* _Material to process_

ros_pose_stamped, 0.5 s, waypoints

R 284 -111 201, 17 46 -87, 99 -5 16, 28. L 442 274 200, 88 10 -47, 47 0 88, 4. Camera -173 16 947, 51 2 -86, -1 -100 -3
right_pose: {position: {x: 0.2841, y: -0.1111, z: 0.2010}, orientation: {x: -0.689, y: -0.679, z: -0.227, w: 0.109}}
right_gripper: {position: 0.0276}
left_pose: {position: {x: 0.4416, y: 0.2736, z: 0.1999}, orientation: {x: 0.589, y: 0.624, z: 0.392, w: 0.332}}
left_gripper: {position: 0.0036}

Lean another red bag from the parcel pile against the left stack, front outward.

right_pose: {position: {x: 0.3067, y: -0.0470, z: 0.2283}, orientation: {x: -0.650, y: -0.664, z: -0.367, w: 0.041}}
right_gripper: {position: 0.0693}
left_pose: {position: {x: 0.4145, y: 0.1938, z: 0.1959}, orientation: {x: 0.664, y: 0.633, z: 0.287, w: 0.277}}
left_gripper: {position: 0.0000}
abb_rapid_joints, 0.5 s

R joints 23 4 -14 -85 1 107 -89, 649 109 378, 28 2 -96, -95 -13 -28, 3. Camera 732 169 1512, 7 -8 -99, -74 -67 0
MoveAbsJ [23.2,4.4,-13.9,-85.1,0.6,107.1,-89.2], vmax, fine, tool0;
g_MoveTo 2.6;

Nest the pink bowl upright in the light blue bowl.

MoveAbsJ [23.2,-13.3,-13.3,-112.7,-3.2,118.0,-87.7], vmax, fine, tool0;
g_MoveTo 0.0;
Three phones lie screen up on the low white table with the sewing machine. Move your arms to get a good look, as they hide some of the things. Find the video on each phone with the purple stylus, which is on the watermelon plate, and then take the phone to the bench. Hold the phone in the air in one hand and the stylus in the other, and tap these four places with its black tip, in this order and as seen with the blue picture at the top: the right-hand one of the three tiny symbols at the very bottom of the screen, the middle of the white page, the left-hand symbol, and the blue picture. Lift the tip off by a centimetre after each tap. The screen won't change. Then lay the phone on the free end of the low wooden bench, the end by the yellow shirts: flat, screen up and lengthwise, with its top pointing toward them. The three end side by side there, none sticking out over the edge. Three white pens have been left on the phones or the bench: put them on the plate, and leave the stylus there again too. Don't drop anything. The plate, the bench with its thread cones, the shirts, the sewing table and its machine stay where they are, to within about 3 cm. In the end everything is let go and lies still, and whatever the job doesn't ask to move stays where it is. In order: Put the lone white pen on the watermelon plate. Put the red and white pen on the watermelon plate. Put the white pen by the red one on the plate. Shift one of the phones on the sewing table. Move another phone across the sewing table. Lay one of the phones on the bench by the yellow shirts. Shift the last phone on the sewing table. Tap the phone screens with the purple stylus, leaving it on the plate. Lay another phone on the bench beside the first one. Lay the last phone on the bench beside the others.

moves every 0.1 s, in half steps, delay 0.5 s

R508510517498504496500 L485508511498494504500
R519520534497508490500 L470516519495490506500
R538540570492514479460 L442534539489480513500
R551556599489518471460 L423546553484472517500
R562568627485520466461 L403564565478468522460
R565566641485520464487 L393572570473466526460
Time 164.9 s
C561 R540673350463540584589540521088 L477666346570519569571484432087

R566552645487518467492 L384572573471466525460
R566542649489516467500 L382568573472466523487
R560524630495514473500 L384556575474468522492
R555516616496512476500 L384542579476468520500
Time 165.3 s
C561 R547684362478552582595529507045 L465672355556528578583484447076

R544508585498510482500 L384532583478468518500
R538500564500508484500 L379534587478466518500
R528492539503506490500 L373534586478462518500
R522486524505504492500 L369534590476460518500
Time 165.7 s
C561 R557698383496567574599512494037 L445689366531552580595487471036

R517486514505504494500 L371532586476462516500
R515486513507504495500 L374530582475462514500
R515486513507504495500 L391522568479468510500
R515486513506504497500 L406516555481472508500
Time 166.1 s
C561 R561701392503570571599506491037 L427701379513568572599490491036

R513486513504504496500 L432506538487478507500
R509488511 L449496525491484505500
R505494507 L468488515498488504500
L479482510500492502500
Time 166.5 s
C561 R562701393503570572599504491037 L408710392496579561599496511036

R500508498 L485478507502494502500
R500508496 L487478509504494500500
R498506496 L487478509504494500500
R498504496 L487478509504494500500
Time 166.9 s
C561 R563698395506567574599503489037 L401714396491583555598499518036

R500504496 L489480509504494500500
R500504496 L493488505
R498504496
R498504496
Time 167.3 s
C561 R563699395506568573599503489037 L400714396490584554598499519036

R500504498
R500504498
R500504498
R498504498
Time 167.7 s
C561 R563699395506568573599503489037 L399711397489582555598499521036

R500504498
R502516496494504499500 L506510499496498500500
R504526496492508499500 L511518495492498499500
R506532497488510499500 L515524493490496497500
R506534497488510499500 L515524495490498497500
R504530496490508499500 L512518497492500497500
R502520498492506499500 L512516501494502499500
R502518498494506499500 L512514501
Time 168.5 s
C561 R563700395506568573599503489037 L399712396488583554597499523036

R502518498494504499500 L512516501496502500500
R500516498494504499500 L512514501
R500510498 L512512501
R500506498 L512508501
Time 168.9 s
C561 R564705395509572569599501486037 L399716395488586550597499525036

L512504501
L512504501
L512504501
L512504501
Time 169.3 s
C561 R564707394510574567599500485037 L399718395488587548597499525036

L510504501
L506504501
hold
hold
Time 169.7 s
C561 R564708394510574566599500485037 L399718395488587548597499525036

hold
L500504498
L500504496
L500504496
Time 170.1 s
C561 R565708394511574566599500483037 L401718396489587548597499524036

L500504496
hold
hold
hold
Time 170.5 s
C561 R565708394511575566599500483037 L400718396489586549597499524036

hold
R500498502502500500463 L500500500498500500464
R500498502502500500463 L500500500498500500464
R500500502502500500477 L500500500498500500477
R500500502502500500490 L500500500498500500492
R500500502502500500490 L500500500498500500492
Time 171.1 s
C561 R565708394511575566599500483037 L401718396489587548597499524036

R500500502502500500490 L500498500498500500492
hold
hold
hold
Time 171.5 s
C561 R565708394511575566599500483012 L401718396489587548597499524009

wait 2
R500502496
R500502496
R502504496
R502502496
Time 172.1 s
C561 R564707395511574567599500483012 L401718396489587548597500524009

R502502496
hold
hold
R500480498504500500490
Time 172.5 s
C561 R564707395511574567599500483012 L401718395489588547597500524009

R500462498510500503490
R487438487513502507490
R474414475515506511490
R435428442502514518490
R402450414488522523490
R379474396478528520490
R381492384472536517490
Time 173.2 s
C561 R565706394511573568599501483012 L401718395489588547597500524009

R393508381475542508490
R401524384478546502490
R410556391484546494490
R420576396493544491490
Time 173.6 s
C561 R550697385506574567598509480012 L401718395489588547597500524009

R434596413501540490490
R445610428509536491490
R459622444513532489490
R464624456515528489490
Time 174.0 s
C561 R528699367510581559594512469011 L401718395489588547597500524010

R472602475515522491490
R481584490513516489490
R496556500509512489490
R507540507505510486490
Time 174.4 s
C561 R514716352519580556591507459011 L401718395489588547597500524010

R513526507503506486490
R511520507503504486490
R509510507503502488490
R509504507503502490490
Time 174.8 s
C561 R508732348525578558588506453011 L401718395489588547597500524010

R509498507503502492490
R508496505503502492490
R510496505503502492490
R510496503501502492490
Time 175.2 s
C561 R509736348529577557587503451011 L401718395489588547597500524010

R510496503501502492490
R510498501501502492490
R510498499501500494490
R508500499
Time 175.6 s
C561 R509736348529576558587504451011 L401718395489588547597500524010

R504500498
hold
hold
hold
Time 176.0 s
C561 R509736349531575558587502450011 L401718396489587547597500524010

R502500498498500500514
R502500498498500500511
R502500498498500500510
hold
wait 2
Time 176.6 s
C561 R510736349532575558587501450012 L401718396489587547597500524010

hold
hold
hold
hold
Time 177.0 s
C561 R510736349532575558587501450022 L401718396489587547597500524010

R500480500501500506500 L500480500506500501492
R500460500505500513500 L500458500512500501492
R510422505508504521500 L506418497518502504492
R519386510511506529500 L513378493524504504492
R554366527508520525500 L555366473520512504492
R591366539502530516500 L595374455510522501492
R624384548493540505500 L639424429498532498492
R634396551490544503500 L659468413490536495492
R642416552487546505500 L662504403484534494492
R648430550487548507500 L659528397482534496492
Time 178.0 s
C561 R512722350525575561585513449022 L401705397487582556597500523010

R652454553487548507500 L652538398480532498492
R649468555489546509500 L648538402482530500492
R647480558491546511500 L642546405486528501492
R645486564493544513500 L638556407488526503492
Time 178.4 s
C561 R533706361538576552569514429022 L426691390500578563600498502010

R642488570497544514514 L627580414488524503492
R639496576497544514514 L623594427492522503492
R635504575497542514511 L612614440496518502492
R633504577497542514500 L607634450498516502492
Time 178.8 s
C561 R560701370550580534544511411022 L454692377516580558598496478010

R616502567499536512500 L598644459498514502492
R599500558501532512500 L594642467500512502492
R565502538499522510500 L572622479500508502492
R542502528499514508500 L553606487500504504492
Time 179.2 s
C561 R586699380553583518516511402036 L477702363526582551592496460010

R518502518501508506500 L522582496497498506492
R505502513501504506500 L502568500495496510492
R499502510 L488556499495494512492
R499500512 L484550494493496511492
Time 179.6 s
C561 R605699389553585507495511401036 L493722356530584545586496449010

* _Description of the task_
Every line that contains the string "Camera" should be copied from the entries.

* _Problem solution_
R 284 -111 201, 17 46 -87, 99 -5 16, 28. L 442 274 200, 88 10 -47, 47 0 88, 4. Camera -173 16 947, 51 2 -86, -1 -100 -3
R joints 23 4 -14 -85 1 107 -89, 649 109 378, 28 2 -96, -95 -13 -28, 3. Camera 732 169 1512, 7 -8 -99, -74 -67 0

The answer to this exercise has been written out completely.